Another thing that's kinda cool is that most of the festivals don't require you to submit crops or anything, and are instead minigames you can do no matter your progress in the game. I suspect this is the case in part because the calendary only gets invented kinda late in the game so you wouldn't have any way to prepare for any festivals until then, but it's still nice.

Also the character diversity is pretty decent. Decent amount of characters of color and at least one canon lesbian couple. I'm a bit dissapointed with the lack of disabled characters, though. There's the old people that can't work because of their old age, but that barely counts. There's one character that is maybe autistic, but he'd fit the savant stereotype if he was so I hope he's not. I was really hoping there were more physically disabled characters in this game, since disabilities in prehistory is kind of a hot topic. There's at least a hint of it — if I recall correctly, you specifically invent the fishing rod because someone's back hurts when they spear fish — but I was really hoping it was something more explicit.

Speaking of dissapointment, the feature I was most excited for in this game turned out to be pretty bland: the irrigation systems. It's something you unlock in the late game and it pretty much eliminates the need to water anything by hand. The implementation itself isn't really what I have issues with though. The limitations are fair, it the water channel only goes so far on its own and you need to craft more items to extend the path which cost a few precious ores. No, it's the... "what now" that's lacking. What now indeed? You're freed from one of the most time consuming chores you have. You're now free to focus on... one of the other chores you already had more than enough time to take care of before. Technology that is supposed to make your life easier and free you to relax and have fun is actively making your game more boring. It might give you enough time to complete the main storyline if you haven't already, I guess.

That's my main problem with this game. It borrows these themes of technology, increasing prosperity and labor and doesn't do anything interesting with them. The most interesting thing in this game is the fact that you're not only farming but actively domesticating plants to be more edible (have you seen those before and after pictures of corn? It's that). With more nutritious food and a less time-consuming way to produce it, you're pretty much setting future generations up. But that theme is not explored at all, no one acknowledges the monumental steps in agriculture you're taking. It's thematically relevant that pickles, preserves and brews are worth more Bungus Tokens, but was that on purpose? No, of course not. They did that because those same items are worth more money in other farming games.
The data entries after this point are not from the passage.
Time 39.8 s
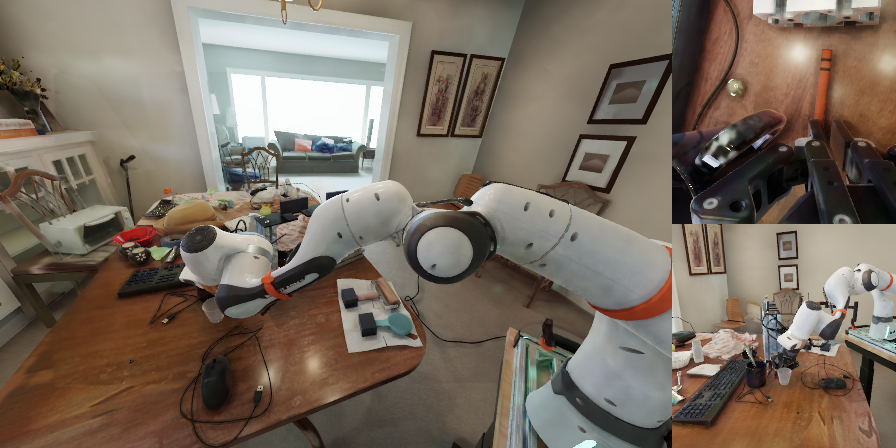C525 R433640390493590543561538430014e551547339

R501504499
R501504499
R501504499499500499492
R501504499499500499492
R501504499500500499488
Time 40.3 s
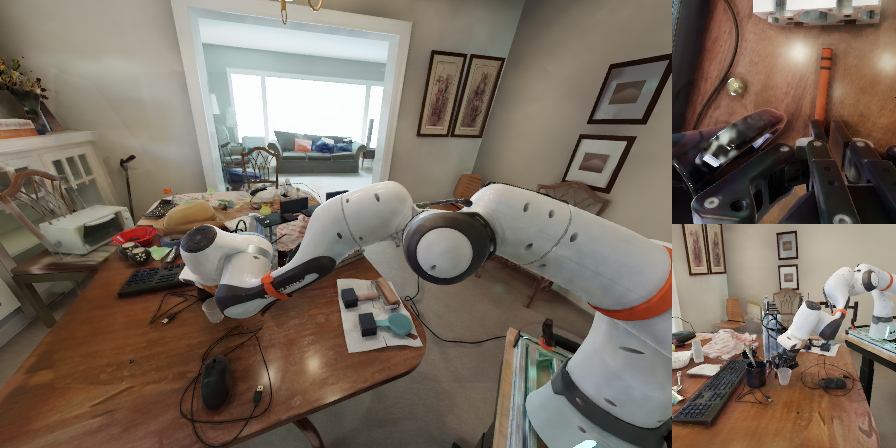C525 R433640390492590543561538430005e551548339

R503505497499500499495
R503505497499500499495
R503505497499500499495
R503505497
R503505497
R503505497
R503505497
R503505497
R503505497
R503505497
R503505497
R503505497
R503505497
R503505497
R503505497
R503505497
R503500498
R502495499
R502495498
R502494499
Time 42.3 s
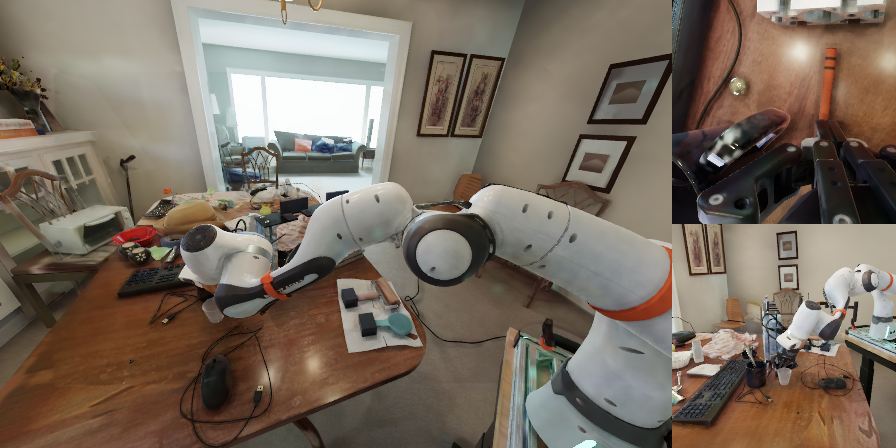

Maybe it was intentional. Maybe I'm being too cynical. Maybe there's a dev interview buried somewhere that confirms this was all intentional and they had a good reason not to put any of this into the game explicitly and instead go with a barebones xenophobia narrative. I don't care. I'm literally straining my brain to remember anything about this game that I haven't written down before. It just feels like it doesn't care about its own themes. I used to care a lot, and I still do, but I'm not going to invest any more energy into it if the devs themselves don't care. I'm sick of cozy games. Wholesome games. Loathsome games direct. Top ten cozy games of 2023. Top 10 farming games to relax. Top 10 Stardew Valley inspired games. Leave me alone.